Il disco, nonostante le 14 tracce, infatti ha un’ossatura robusta, una postura dritta, capace di declinare la paura sotto tanti punti di vista, con tanti toni, sfumature e una coerenza tematica che richiama anche i precedenti lavori; si passa dall’ammettere che tutti hanno paura, alla paura che si può incutere, alla paura dell’incompletezza, del futuro (ricorrente nella sua discografia) di coppia e del singolo, la paura dei commenti fatti a cuor leggero, del non saper reggere le aspettative e molto altro ancora.

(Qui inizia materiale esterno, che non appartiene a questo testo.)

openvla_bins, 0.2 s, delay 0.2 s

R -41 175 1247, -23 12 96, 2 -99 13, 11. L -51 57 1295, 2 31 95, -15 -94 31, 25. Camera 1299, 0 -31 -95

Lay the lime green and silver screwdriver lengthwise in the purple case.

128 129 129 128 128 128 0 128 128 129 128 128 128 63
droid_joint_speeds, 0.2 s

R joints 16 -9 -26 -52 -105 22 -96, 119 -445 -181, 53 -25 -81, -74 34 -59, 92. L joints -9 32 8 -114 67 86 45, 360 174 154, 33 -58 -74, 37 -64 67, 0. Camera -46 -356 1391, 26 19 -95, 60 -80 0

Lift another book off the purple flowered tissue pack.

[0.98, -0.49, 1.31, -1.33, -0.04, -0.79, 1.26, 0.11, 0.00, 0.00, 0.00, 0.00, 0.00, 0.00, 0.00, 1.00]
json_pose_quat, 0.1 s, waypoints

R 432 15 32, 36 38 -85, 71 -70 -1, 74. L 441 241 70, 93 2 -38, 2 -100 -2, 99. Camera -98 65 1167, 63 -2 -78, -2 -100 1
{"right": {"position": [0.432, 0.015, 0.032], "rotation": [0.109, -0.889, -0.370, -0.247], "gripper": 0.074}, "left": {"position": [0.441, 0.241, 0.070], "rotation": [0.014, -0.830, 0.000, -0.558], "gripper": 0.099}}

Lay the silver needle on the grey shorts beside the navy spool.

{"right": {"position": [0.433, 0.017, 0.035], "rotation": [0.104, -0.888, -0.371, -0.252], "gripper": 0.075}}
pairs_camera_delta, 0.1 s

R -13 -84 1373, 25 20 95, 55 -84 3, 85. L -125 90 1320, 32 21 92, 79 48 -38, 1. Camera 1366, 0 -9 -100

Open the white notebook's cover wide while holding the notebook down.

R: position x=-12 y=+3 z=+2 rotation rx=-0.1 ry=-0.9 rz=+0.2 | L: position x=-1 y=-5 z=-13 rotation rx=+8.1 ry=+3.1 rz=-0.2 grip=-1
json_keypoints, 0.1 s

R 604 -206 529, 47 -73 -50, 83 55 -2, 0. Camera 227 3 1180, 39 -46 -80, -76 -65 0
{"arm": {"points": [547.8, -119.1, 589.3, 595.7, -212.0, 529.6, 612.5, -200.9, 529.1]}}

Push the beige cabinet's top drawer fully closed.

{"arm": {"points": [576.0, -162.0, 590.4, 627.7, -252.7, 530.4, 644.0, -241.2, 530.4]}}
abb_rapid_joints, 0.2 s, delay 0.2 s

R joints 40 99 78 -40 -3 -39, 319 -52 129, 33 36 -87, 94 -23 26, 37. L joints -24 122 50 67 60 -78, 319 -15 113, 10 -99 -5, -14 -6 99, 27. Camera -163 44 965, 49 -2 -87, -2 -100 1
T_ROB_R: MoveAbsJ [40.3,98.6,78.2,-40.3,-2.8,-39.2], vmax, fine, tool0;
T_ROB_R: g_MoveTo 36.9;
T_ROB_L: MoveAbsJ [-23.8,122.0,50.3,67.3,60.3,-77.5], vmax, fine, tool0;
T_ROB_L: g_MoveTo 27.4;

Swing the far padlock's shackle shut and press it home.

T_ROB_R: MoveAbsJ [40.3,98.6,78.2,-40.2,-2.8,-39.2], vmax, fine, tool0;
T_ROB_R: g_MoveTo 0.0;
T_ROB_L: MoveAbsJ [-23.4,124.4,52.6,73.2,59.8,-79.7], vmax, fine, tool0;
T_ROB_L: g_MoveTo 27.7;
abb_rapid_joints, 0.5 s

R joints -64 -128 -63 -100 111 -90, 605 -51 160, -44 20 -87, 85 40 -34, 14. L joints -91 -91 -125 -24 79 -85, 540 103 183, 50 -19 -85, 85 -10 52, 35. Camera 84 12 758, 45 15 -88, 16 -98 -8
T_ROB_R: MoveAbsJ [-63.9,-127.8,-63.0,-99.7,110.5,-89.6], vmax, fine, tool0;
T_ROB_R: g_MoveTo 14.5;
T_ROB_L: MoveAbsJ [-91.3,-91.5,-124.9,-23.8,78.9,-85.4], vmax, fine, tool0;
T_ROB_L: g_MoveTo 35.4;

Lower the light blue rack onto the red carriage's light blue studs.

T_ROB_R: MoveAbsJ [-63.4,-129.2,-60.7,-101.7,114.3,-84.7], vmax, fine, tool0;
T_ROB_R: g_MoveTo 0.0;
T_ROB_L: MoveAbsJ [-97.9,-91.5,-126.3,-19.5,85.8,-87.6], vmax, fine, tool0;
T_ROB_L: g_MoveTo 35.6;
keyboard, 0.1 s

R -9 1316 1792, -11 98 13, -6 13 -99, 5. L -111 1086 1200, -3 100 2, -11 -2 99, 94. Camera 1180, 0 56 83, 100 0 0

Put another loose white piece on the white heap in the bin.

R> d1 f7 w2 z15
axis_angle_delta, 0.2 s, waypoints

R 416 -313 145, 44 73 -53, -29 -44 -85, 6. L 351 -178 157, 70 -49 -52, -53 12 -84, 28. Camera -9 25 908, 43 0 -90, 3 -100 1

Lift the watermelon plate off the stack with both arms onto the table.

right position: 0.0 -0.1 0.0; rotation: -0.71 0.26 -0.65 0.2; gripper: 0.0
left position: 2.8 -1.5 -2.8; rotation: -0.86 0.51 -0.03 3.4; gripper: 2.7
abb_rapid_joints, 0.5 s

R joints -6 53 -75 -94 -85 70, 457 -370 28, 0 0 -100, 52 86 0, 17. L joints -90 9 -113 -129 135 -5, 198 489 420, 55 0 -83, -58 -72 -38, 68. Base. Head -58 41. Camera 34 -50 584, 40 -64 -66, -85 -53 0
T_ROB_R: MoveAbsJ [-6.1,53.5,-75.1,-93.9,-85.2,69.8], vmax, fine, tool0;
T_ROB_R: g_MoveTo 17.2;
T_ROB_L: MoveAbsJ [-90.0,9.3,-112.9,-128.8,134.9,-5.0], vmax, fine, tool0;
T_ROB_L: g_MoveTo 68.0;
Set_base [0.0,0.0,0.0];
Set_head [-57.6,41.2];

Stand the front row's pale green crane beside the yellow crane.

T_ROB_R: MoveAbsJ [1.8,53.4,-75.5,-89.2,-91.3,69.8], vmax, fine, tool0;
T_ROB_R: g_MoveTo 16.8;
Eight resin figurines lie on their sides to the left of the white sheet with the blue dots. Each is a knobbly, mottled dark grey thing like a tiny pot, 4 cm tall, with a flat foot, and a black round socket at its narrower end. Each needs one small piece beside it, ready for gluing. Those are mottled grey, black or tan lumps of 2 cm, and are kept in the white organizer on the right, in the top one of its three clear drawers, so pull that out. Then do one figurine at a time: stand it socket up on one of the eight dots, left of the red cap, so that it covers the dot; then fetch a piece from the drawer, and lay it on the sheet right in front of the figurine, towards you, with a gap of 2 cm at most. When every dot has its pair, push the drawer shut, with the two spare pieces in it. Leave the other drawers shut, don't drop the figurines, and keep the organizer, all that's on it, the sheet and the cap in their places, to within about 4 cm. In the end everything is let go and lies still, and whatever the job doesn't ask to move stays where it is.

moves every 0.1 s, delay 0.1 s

Le ballate si alternano a brani che, insieme alle venature di critica sociale, smorzano i toni e sono anche utili a ricordarci che Ernia è uno dei pochi artisti post-2016 che ancora si mantiene ancorato alla matrice Hip Hop e Rap nascondendo in ogni lavoro richiami testuali, o ritmici, a flow storici, riplasmandoli però a modo suo.
La stessa fluidità dell’artista si rimanifesta nel disco stesso che si fa contenitore di generi: l’R&B di brani più leggeri riesce a stare in piedi da solo (vedi “Il Mio Nome” in cui compare il campione di “Say My Name” delle Destiny’s Child) e a mischiarsi al rap più picchiato (vedi “Tutti Hanno Paura” con Marco Mengoni, uno degli artisti R&B italiani più forti di sempre, che accompagna tre strofe rap con un ritornello d’altissimo valore canoro). Compaiono le chitarre ora rock ora indie, ora blues, così come le percussioni, di numerosi generi; Sixpm e Junior K hanno fatto un lavoro impressionante dal punto di vista strumentale.
L’album porta con sé la capacità di fotografare e incidere su disco un sentimento collettivo quasi impossibile da esorcizzare e lo fa in una maniera incredibilmente capillare: ci sono hit di tutte le salse, adatte a qualsiasi tipo di fruizione, capaci di piantare dei semi in ogni contesto – “Acqua Tonica” con Geolier spaccherà Tik Tok, segnatelo- , da quello più social a quello più personale, con brani da condivisione pubblica a brani da ascoltare intimamente.
Dietro a tutto il tessuto narrativo e musicale si nasconde la reale possibilità di aver realizzato un prodotto pronto ad entrare negli spacchi fertili delle cortine di cemento d’attenzione odierne che, con l’audacia di provare a mettere radici negli ascoltatori, può ambire a diventare una pietra fondante, di alto consumo ma anche di lunga durata, della sua discografia. Più che “Ernia quello di Superclassico”, spero che venga ricordato come Ernia, un rapper che con “Io non ho paura” ha fatto un classico istantaneo.